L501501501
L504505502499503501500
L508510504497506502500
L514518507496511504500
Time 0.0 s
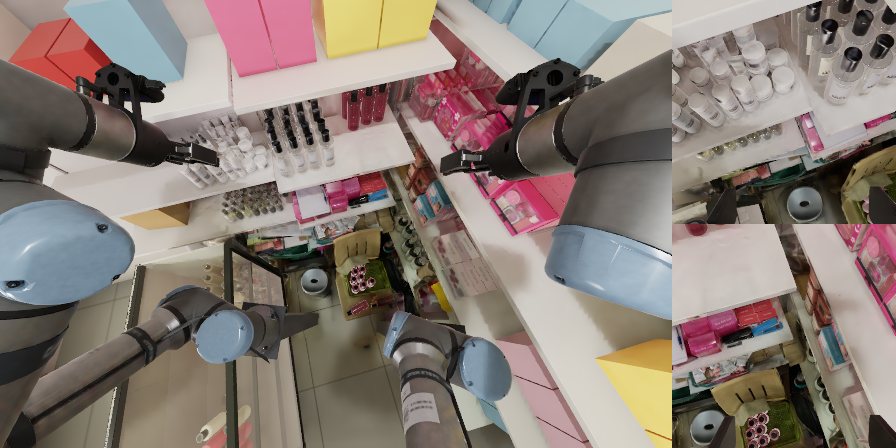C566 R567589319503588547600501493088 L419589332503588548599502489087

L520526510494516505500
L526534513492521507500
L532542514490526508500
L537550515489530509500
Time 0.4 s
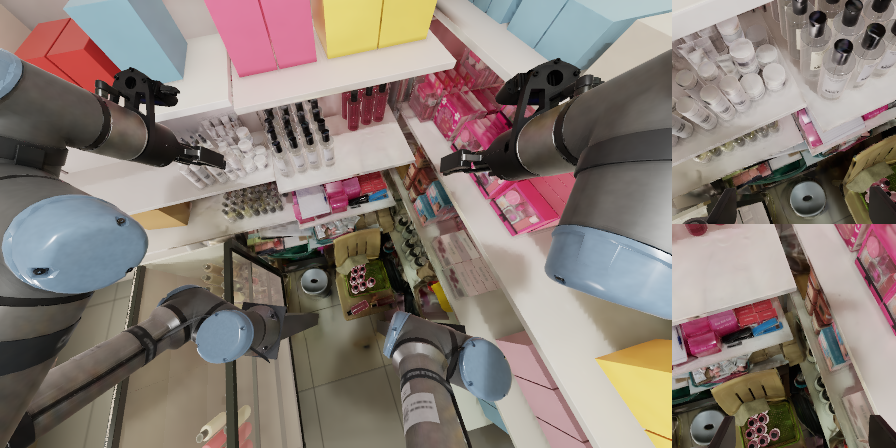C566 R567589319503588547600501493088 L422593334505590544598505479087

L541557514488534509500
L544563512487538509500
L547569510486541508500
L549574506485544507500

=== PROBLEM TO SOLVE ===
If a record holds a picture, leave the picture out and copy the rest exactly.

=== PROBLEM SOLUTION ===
L501501501
L504505502499503501500
L508510504497506502500
L514518507496511504500
Time 0.0 s
C566 R567589319503588547600501493088 L419589332503588548599502489087

L520526510494516505500
L526534513492521507500
L532542514490526508500
L537550515489530509500
Time 0.4 s
C566 R567589319503588547600501493088 L422593334505590544598505479087

L541557514488534509500
L544563512487538509500
L547569510486541508500
L549574506485544507500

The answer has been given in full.